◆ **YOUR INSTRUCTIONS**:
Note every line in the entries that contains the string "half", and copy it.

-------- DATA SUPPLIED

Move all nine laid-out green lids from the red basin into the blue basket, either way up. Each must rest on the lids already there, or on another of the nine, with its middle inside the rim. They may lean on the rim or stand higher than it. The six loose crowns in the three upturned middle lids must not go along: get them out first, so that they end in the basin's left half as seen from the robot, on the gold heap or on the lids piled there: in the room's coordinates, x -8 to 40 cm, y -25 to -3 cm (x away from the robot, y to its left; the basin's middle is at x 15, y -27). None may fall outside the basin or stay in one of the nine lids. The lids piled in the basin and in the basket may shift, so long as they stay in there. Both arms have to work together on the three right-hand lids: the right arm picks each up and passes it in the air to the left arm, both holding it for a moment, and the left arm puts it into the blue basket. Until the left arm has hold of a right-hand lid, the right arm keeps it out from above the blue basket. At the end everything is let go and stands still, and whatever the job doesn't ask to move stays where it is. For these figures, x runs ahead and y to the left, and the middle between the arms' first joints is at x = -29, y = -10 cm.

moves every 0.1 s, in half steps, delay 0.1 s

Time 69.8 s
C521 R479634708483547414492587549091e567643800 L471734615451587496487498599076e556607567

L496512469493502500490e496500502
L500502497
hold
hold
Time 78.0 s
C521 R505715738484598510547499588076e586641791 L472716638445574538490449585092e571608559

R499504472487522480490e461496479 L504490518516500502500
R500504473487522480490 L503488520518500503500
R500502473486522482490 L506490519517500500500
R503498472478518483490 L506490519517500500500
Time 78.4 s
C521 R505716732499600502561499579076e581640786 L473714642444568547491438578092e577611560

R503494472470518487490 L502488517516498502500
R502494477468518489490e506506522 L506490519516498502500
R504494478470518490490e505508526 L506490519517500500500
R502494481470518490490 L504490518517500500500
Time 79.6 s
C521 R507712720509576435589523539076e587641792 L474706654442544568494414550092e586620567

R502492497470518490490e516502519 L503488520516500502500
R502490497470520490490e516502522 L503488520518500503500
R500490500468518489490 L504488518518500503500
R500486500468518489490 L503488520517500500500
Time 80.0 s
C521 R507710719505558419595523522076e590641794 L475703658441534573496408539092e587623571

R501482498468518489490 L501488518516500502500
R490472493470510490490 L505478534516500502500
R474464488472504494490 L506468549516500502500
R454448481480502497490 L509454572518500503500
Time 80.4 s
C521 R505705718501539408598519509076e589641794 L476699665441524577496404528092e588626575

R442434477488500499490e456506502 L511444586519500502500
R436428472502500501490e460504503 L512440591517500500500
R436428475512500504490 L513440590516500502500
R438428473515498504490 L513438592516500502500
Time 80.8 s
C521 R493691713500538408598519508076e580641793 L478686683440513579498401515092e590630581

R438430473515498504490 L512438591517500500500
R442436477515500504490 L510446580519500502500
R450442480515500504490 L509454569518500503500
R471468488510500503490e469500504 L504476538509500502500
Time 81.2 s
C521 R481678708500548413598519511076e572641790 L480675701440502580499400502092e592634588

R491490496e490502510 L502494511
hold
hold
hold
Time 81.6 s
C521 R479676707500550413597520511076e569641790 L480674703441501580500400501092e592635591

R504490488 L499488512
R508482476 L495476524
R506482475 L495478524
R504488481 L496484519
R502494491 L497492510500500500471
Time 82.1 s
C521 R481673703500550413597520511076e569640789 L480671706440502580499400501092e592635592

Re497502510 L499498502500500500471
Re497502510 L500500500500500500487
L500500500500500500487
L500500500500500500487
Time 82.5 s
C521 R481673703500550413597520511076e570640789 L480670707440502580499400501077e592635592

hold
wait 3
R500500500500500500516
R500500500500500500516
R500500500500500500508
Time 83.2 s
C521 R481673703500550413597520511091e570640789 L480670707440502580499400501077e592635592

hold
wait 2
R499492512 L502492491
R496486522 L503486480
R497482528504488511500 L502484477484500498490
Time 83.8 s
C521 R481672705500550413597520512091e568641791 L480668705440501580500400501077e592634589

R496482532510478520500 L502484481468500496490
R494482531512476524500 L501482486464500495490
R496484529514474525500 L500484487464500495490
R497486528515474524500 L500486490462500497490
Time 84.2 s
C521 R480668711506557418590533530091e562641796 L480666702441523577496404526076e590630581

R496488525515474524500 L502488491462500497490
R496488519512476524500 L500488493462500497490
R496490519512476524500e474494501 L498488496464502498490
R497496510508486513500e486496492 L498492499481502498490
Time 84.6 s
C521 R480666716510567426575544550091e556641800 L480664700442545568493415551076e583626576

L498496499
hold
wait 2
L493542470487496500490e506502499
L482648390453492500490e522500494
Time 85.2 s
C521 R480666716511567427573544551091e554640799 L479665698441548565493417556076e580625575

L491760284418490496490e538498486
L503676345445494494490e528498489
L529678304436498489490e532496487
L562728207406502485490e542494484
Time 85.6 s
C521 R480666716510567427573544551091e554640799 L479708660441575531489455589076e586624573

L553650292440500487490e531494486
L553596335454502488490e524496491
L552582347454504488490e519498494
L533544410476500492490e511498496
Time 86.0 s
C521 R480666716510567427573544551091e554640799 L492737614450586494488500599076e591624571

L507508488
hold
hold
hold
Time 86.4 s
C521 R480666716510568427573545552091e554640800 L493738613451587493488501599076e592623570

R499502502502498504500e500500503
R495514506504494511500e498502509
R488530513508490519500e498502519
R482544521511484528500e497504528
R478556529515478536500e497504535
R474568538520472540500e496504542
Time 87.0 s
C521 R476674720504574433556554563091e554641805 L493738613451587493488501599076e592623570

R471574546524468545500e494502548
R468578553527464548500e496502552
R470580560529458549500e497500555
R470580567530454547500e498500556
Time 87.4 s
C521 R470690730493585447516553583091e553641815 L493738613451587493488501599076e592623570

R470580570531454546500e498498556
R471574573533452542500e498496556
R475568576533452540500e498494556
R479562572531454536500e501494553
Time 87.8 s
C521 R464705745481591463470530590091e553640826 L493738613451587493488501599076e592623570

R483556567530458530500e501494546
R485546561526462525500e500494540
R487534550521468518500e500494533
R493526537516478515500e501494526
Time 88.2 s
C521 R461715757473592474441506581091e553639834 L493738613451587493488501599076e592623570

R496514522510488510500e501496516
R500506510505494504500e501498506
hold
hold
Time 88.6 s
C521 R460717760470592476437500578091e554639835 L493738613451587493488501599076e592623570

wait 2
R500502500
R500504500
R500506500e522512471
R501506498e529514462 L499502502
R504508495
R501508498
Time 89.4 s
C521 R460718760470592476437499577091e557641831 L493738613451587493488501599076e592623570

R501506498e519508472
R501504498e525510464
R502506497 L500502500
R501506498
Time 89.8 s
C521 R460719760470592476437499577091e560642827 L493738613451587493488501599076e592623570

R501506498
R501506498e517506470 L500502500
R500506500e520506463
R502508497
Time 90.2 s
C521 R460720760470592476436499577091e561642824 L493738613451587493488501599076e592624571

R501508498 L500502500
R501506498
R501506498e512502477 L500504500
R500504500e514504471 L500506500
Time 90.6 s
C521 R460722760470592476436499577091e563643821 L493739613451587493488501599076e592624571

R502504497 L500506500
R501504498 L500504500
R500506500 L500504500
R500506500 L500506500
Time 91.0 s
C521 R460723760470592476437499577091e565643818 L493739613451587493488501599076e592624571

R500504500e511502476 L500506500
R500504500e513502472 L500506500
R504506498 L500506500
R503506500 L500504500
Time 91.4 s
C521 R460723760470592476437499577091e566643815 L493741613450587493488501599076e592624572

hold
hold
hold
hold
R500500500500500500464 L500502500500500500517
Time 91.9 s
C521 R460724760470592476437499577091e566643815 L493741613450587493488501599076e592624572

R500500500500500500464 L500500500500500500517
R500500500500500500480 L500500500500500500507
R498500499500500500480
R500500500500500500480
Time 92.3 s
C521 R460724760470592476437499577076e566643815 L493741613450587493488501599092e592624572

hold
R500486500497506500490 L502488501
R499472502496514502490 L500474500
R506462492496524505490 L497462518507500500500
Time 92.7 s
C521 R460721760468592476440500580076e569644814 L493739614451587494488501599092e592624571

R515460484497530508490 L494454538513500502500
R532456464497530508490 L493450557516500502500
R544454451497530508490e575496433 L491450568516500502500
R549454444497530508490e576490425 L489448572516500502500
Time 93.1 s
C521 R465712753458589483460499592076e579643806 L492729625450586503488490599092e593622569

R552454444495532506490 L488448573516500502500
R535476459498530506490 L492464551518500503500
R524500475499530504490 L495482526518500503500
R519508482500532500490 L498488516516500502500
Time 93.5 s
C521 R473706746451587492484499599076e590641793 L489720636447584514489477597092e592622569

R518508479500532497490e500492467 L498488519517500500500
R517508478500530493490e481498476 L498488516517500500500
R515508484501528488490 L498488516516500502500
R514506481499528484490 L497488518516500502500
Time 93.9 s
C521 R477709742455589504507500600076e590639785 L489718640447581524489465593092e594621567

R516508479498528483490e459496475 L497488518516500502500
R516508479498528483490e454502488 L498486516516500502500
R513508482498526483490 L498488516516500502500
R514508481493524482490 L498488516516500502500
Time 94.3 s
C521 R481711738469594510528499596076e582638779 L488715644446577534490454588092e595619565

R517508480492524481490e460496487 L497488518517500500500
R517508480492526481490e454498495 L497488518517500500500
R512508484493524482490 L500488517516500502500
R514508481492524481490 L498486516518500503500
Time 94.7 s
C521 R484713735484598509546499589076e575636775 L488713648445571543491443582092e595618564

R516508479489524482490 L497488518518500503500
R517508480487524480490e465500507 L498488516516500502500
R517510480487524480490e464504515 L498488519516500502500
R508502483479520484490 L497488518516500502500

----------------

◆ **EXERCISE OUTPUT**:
Move all nine laid-out green lids from the red basin into the blue basket, either way up. Each must rest on the lids already there, or on another of the nine, with its middle inside the rim. They may lean on the rim or stand higher than it. The six loose crowns in the three upturned middle lids must not go along: get them out first, so that they end in the basin's left half as seen from the robot, on the gold heap or on the lids piled there: in the room's coordinates, x -8 to 40 cm, y -25 to -3 cm (x away from the robot, y to its left; the basin's middle is at x 15, y -27). None may fall outside the basin or stay in one of the nine lids. The lids piled in the basin and in the basket may shift, so long as they stay in there. Both arms have to work together on the three right-hand lids: the right arm picks each up and passes it in the air to the left arm, both holding it for a moment, and the left arm puts it into the blue basket. Until the left arm has hold of a right-hand lid, the right arm keeps it out from above the blue basket. At the end everything is let go and stands still, and whatever the job doesn't ask to move stays where it is. For these figures, x runs ahead and y to the left, and the middle between the arms' first joints is at x = -29, y = -10 cm.
moves every 0.1 s, in half steps, delay 0.1 s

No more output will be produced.